I hope that I have not poured any cold water on these proposals. I remind the House that they show the complexity of the law. They would provide more work, more cost, more delay and more work for magistrates or licensing justices. Instead of simplifying the law, they would make it more complex.

I congratulate my hon. Friend the Member for Tynemouth on the excellent way in which he has presented the matter—a way worthy of the best licensing practitioners at the Bar. But I hope that this measure will remind us that there is a bigger job to be done in reforming the licensing law. I hope that hon. Members present today, or those reading these proceedings later, will be reminded that the sooner the larger job is done, the better it will be for society.

12.37 p.m.

Mr. Ernest G. Perry (Battersea, South)

I congratulate the hon. Member for Tynemouth (Mr. Trotter) on introducing a Bill which attempts to straighten out some of the mistakes of previous legislation. Those mistakes are obvious today, but they were not at the relevant time.

The hon. Gentleman spanned a period of over 400 years, from 1552, when the keeping of an ale house was licensed, to 1964, when the last Act dealing with licensing was passed. The hon. Gentleman described in graphic detail what went on during that period. He is to be congratulated on the amount of research and everything else that he has done in relation to this matter.

I want to make only three points, and they relate mainly to London. In London, without the intense observation of the licensing laws by the Metropolitan Police, the system would be far worse than it is. I recall that before the war a special licence application would be made for perhaps three occasions a year—St. Patrick's night, new year's eve and May Day. Whether a function were held in the town hall or elsewhere—it might be a local dance at which drink was to be consumed—the police would come in and see that the rules were strictly observed. The Metropolitan Police carried out that job in London. No doubt other police forces carried out similar duties in other parts of the country. Today, with the onerous duties that the police have placed upon them, with the introduction of wine bars and extended special hours certificates, the Metropolitan Police now have a really formidable task.

The two main points with which I want to deal have to some extent been covered by other hon. Members. The hon. Member for Hampstead (Mr. Finsberg) referred to the purchase of alcohol from supermarkets. Whilst I agree with the Bill, I believe that it does not go anywhere near far enough. I agree with the hon. Member for Hampstead that the Home Office must come to grips with the whole of our licensing laws and with what is taking place in big towns today.

It is easy for someone of reputable character to open a disco in a basement somewhere in London, in which he sells only soft drinks. However, young people attending such discos, some aged between 14 and 17, take in their own liquor which they have purchased from a supermarket. They then dilute or lace orange squash, say, with gin. That is what goes on in those places which do not require a licence. That is one problem on which the Metropolitan Police must keep their eyes. To the police goes the task of trying to keep some order under our licensing laws.

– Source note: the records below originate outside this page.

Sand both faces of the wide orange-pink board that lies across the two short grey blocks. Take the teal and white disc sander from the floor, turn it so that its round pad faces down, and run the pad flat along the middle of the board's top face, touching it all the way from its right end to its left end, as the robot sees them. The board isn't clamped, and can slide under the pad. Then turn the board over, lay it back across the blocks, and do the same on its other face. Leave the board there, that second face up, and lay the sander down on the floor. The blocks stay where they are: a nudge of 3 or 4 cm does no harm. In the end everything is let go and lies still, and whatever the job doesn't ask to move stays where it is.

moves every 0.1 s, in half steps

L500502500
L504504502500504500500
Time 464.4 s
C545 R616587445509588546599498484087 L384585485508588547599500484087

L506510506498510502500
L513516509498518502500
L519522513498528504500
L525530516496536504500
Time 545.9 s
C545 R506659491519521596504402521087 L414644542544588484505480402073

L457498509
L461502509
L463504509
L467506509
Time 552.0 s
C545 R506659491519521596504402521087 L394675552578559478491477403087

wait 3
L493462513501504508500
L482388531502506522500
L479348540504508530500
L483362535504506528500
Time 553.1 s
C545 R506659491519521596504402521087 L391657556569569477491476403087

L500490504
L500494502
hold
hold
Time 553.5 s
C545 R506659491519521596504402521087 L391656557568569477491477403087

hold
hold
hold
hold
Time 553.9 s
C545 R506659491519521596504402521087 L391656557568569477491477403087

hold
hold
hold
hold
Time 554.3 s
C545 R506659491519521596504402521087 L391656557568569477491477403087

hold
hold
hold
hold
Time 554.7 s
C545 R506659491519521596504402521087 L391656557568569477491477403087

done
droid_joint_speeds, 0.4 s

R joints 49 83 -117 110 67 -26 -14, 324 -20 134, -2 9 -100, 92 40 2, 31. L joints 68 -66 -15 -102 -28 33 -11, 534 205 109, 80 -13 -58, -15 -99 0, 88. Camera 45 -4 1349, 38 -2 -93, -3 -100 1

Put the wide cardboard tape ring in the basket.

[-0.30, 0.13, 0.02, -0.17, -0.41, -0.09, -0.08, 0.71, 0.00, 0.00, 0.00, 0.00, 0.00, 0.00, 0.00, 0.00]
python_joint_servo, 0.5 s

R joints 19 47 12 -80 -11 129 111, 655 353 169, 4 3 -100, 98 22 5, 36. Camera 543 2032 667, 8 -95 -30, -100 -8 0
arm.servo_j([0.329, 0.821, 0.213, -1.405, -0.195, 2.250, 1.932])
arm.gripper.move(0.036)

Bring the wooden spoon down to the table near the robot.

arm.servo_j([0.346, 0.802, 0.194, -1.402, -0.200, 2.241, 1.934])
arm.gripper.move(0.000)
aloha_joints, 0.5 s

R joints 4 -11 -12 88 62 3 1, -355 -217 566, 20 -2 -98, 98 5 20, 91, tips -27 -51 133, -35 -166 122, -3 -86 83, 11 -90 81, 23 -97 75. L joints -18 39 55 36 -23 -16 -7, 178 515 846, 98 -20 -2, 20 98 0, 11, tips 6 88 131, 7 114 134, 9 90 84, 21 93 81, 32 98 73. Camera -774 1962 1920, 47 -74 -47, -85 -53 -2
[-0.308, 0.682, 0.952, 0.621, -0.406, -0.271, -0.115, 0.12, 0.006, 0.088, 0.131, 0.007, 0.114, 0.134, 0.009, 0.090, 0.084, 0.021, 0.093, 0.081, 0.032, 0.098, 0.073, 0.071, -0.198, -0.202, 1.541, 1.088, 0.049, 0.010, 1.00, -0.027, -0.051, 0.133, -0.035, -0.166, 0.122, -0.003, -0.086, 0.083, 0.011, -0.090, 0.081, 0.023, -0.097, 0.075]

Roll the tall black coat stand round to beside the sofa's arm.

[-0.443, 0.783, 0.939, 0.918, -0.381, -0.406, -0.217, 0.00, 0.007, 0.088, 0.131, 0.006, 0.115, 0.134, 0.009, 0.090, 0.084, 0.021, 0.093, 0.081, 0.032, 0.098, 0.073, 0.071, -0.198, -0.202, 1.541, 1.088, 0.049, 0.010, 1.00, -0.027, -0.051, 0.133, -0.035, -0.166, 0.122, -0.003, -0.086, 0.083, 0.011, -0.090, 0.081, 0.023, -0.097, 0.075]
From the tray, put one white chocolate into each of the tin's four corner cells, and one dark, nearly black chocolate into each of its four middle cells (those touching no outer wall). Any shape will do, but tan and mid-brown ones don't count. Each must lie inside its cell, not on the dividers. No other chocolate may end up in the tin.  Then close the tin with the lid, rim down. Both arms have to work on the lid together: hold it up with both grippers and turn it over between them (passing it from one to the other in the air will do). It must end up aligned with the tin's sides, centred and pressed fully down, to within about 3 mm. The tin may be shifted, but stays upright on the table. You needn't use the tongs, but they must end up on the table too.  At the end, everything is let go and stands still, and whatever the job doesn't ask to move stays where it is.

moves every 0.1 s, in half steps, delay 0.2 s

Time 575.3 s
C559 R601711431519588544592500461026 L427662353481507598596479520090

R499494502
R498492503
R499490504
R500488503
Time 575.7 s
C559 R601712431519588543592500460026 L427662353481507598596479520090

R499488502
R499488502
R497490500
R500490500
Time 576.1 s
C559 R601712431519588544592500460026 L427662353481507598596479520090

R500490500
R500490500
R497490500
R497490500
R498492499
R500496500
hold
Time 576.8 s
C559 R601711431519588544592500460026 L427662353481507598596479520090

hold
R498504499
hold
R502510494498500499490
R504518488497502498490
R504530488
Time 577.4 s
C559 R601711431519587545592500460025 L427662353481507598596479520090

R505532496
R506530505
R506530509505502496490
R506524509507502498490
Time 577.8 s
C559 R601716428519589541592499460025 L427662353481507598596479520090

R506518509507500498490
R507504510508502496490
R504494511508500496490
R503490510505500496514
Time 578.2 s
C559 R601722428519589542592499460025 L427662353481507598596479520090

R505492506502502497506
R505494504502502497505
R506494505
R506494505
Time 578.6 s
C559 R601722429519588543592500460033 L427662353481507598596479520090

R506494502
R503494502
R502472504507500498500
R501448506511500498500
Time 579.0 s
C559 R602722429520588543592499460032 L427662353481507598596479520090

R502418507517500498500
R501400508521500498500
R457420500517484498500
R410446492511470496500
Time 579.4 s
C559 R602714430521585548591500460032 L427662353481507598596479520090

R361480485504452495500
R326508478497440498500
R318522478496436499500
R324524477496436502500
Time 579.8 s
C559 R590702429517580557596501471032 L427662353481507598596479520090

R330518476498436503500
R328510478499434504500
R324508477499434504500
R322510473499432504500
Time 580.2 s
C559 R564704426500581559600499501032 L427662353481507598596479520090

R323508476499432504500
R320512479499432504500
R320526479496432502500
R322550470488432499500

I agree with what has been said this morning. However, what is happening in London today? In many suburbs—I do not doubt that this goes on in Hampstead; it certainly takes place in Wands-worth, and I have had many complaints about it—private parties are held in houses. No licence is required. Canned music is taken into the house, and there is a party on a Saturday night. Car load after car load of drink is taken in, mostly canned beer, and literally hundreds of people come from all over London to go to a particular house.

Sometimes this takes place in very nice residential areas. These parties are called private parties, but in the real sense of the word they are commercial parties run for profit. Those who run them do not have to apply to the Metropolitan Police or magistrates for licences to held them.

In my constituency I have had complaint after complaint from law-abiding, ratepaying citizens who have been denied, time and again, the right to their sleeep on a Saturday night until three o'clock or four o'clock in the morning.

Mr. Lawrence

Have they complained to the police?

Mr. Perry

I am glad the hon. Gentleman has asked me that question. They have complained to the police on many occasions. The police have come along and have been told by the owner of the house in which the party is taking place that it is his private property, and, although people are making a bit of noise, the police can do nothing about it for the simple reason that no licence is required. The people can carry on with their party. The police ask them to cut out the noise, and the people say "We will do that". The police cannot force an entry into the house. They then go away, and the noise goes on just the same. This goes on somewhere in London every Saturday night or Sunday night.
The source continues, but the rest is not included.